EDITOR’S LETTER – NOVEMBER 2013

My earliest memory is of myself singing. I was 4, accompanying my aunt and grandmother on a doctor’s visit. No doubt to amuse me, the nurse handed me a lollipop, and I made up a song about it. It took me a few minutes to realize that I wasn’t just singing the song in my head. Slowly, I gazed around at a full waiting room that was (let’s go with mesmerized here, shall we? Probably more like horrified.)

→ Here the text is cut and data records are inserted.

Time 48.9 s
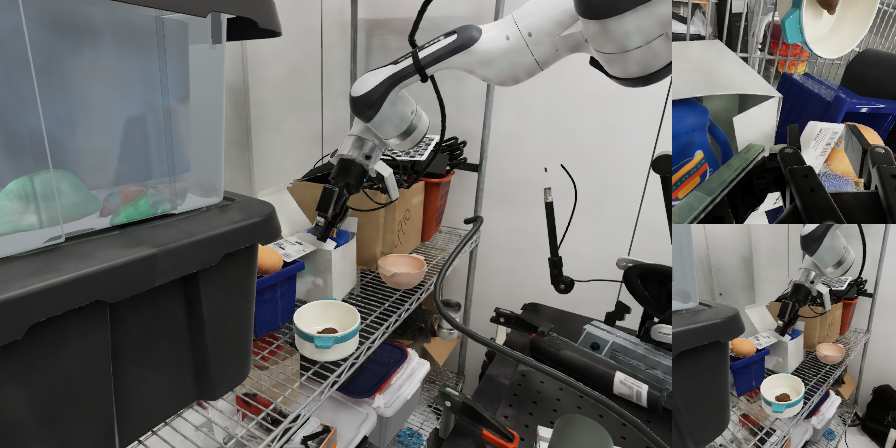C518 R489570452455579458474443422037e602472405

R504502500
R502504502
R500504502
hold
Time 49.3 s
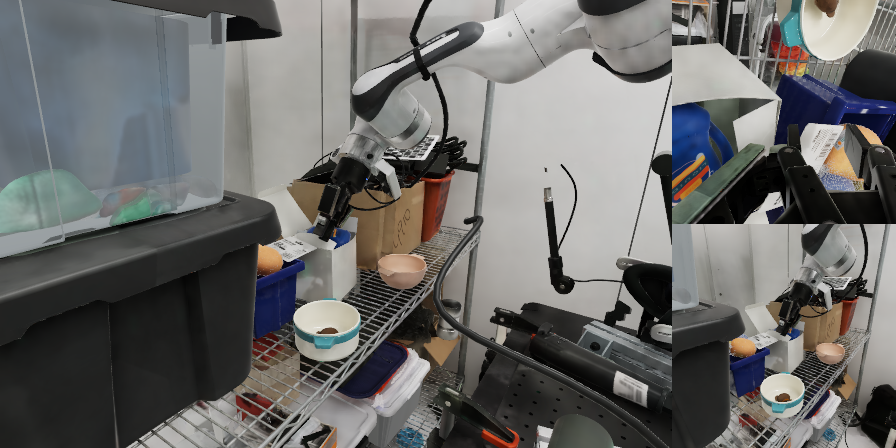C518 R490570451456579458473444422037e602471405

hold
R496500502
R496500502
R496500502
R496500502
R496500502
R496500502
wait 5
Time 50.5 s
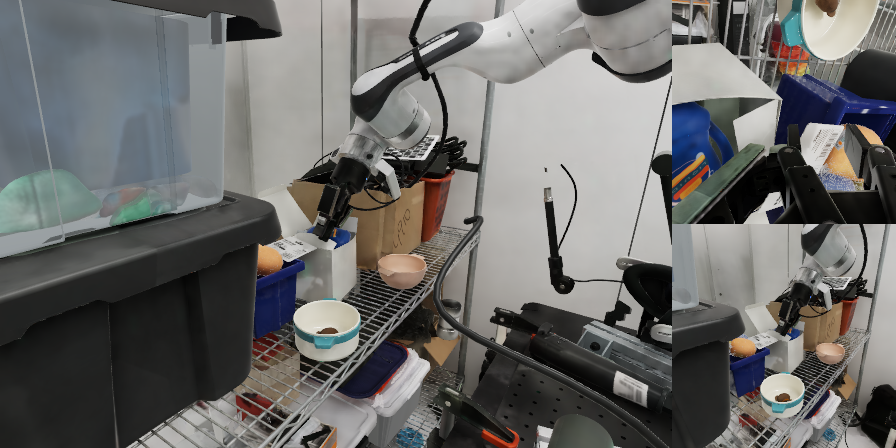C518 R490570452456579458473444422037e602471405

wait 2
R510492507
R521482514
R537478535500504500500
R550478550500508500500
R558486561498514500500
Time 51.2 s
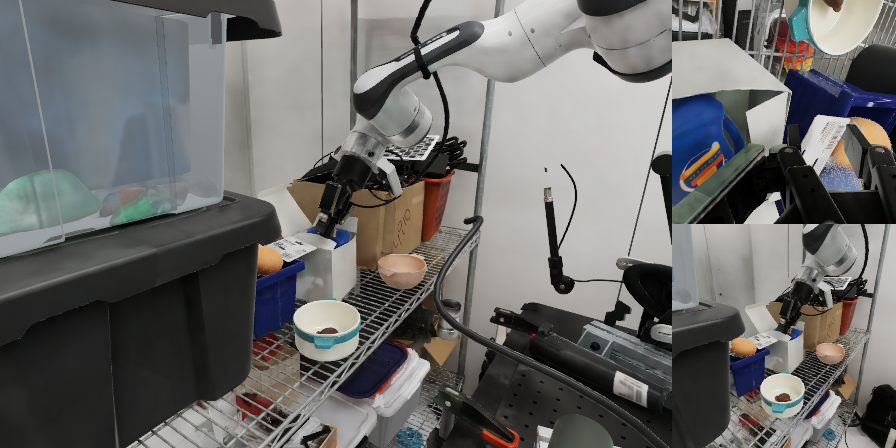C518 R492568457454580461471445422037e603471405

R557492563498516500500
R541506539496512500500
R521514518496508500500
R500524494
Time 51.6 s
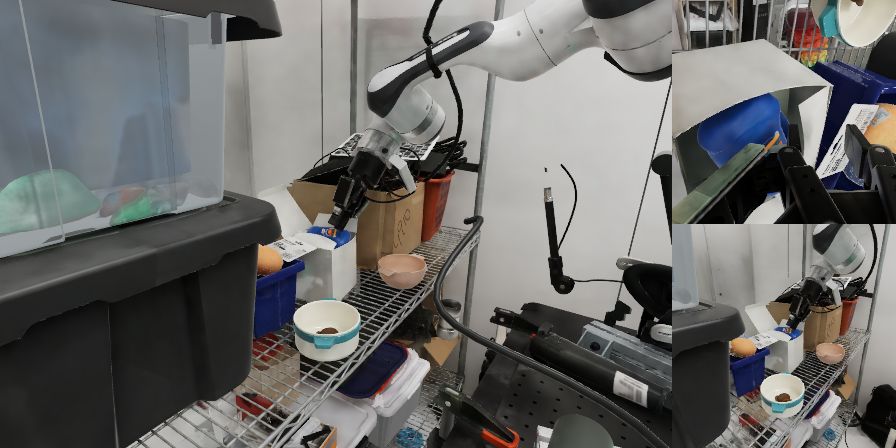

“No, no,” the nurse said. “Continue.”

My first audience. Little did she know what she had unleashed. Flush from appearances in the finest waiting rooms in Westchester, I quickly moved on to mimicking my aunt and uncle’s recordings of Renata Tebaldi and Anna Moffo. I sang it all – classical, church music, folk, Broadway – accompanying and accompanied by my sisters on piano and guitar in salons in our home. I studied violin, which turned out to be first-rate preparation for the voice lessons that followed, sang opera in college and served as a cantor in local churches.

Apart from writing, singing was the one thing I was good at. (To a certain extent. “Stick to Mozart,” my aunt admonished whenever I strayed into torch songs like “The Man I Love.”) Singing helped define my writing as language has always been in part about rhythm for me. And it is certainly the soundtrack of my myriad moods. Many was the evening that I would return home from the journalistic salt mines, fling open the door and announce dramatically to my aunt, “It’s a ‘Tosca’ night.”

For all you would-be Floria Toscas out there – and you know who you are – this is an issue for you. Herein we consider the voice – the one that runs through your head and spills out into the world, that makes you who you are, for no two voices are alike. Here you’ll meet singers/songwriters/instrumentalists like Byram’s Vinny Nobile and lyric coloraturas who also give voice lessons like the Music Conservatory of Westchester’s Jeanai La Vita.

But you’ll also encounter folks who use their voices in unusual ways, including in service to others, like cover guy Eli Manning. We know just what you’re thinking: He’s having one helluva year in the worst possible way. But he’s one of the loveliest young men you’re likely to meet, whose quiet, steady voice pierced through the din of two improbable Super Bowl runs and takes on a compassionate tone in his work for the Guiding Eyes for the Blind in Yorktown Heights. And if that voice should break today, well, he’s entitled, isn’t he?

There are other Elis here – people willing to serve as a voice for others, like Westport Library’s Maxine Bleiweis, Cold Spring fused-glass artist Barbara Galazzo and Ardsley/Thornwood teacher Elena Olivieri. They are in turn helping readers, artists and children, respectively, find their voices.

Sometimes voices turn menacing, as you’ll see in our discussion of schizophrenia with Wilton psychiatrist and novelist Mark Rubinstein.

Yet throughout history, there’s been a fine line between madness and mysticism. We include here a look at Joan of Arc, who heeded the voices in her head that told her to save France from the British and willingly died for them.

There is a power in the voice that wells within us and project itself out into the world where it unites with others. When I think of the voice, I think of that memorable scene in the 1942 movie “Casablanca.” A group of German soldiers are singing “Die Wacht am Rhein” at Rick’s Café Américain. But Paul Henreid’s freedom fighter Victor Laszlo will have none of it. He orders the band, with the approval of Humphrey Bogart’s Rick, to strike up “La Marseillaise,” the French national anthem – symbol of all that has been lost and still remains. Soon everyone else in the café takes it up, drowning out the sounds of tyranny.

That’s what one voice, harmonizing with others, can do.